In their opening game against Wales in Colwyn Bay, Ireland trailed 15-7 early on and 20-14 after 52 minutes before surging to a 44-27 victory. France came to Cork and threatened to besmirch the unbeaten home record; they led 24-23 and 31-30 with six minutes left before Sam Prendergast’s penalty rescued a win.

England took a 7-5 lead in the Grand Slam game in Cork and three times they headed Ireland in the opening pool match of the Under-20 World Championship at Paarl Gimnasium. Ireland’s goal line defiance in the nerve-shredding conclusion while a player down enabled them to hang on for a 34-34 draw.

Even against Australia, the omens weren’t good initially. Their opponents blitzed them early on to lead 10-3 but again Ireland rediscovered their equilibrium.

The players spent time with their parents on the night of the Fiji game and were given the option to take the following day off to spend more time with their families. But they elected to stay together and go up Table Mountain as a group. Easily distinguishable in their Irish livery, they endured a procession of questions about the tragedy earlier in the week.

If that was intrusive, the kindness of the hotel staff and the South African rugby union has been noted. World Rugby, too, were accommodating to a few requests earlier in the week.

On Thursday the Ireland players returned to training in advance of the semi-final against South Africa at the Athlone stadium on Sunday (3.30pm). Perhaps there is a touch of serendipity about the venue because for many years the home of the Ireland under-20s, and the under-21s, was Dubarry Park in Athlone, the venue of many a famous victory. Mind you, the Cape Town stadium won’t have the bone-seeping cold of a wet, wild and wintry Irish night.

Jack Oliver, his mum Fiona and sister Ciara, left to return home on Thursday night, to begin the preparations for Greig’s funeral, another emotive touchstone for the group. UCC’s Andrew O’Mahony has flown out to Cape Town as a replacement, having previously played for Ireland in last year’s summer series in Verona, a tournament in which South Africa beat Ireland 33-24, the last team to do so in a competitive fixture.

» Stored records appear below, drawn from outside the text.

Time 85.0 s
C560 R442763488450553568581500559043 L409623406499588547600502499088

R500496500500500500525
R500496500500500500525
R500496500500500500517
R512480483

Ireland, who travelled to Italy without 14 of the 2022 Grand Slam panel, had lost their opening match to France when they encountered the Junior ‘Boks. South Africa have three survivors from that game in their current squad, captain and flanker Paul de Villiers, prop Corne Lavanga and scrumhalf Imad Khan.

Murphy will be able to call upon Prendergast, prop George Hadden, secondrows Conor O’Tighearnaigh and Charlie Irvine and secondrow/flanker Diarmuid Mangan. O’Mahony isn’t in the match-day 23, while flanker James McNabney, who also played in Verona, is suspended for Sunday’s semi-final.

Ireland’s head coach had to figure out a way to “normalise” the tail-end of the week, and as cold and heartless as the words may seem, the focus had to be exclusively on rugby, to put in place on Thursday and Friday the scaffolding that will allow them to build a detailed performance.

Harnessing emotion is an integral part of any sport, but Ireland will need to rely on the cold-eyed pragmatism of the playbook, the patterns to engineer the result that they covet. It’s about the minutiae, fixing the lineout, addressing discipline, managing the game with more control, kicking with greater accuracy, improving all those component parts to allow them to be their best iteration.

They have stood up. They have fought. And they must do so once again. The journey is not over.